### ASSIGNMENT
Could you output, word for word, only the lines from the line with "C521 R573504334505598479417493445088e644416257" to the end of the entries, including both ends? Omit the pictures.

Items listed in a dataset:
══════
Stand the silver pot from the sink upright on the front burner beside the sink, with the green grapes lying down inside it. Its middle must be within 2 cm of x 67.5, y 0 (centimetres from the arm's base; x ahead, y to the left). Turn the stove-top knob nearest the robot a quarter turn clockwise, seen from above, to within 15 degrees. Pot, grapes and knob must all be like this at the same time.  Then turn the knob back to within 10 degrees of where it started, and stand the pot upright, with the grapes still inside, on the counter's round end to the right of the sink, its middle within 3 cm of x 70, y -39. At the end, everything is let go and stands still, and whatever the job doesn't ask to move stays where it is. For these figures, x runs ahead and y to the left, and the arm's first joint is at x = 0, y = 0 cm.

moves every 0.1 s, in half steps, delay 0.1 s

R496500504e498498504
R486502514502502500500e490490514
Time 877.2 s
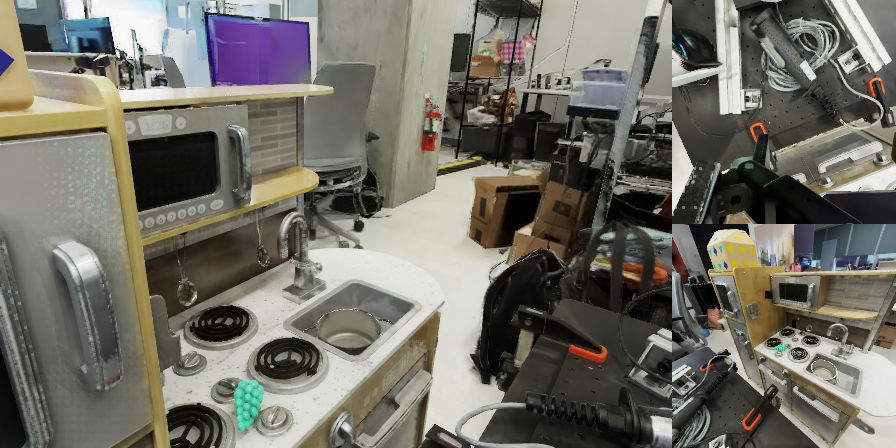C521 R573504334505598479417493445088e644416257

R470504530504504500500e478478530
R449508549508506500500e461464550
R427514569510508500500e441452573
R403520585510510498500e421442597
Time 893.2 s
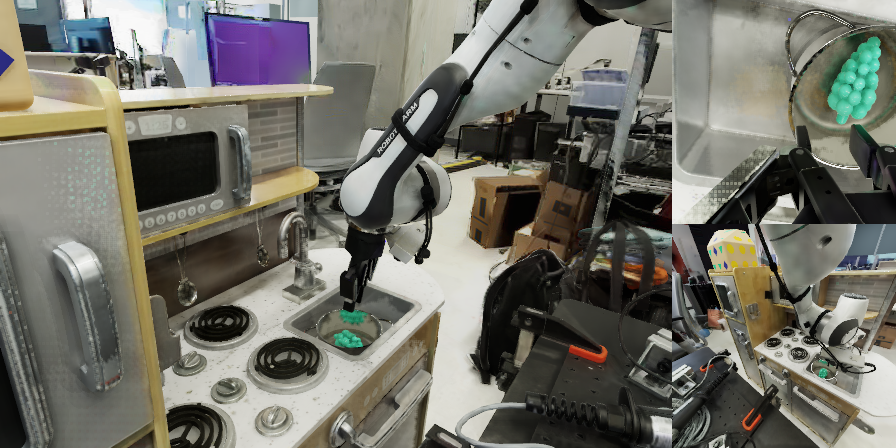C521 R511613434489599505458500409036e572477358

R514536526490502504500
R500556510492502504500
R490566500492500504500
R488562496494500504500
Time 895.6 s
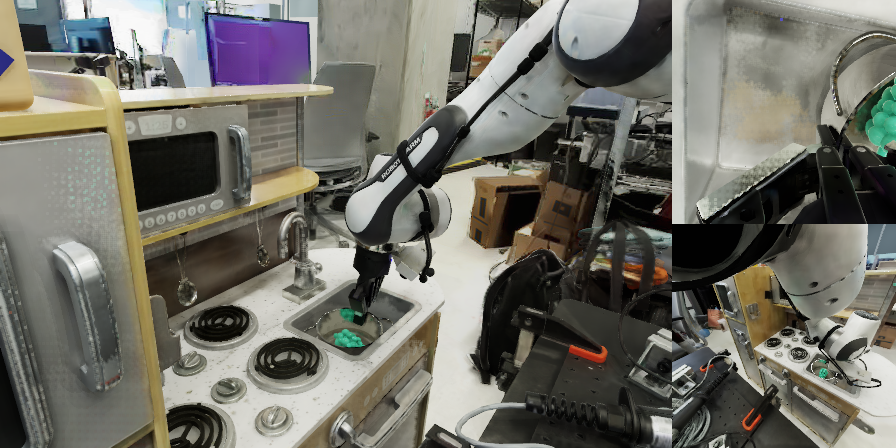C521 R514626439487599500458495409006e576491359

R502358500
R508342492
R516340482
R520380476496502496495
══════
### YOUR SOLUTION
C521 R573504334505598479417493445088e644416257

R470504530504504500500e478478530
R449508549508506500500e461464550
R427514569510508500500e441452573
R403520585510510498500e421442597
Time 893.2 s
C521 R511613434489599505458500409036e572477358

R514536526490502504500
R500556510492502504500
R490566500492500504500
R488562496494500504500
Time 895.6 s
C521 R514626439487599500458495409006e576491359

R502358500
R508342492
R516340482
R520380476496502496495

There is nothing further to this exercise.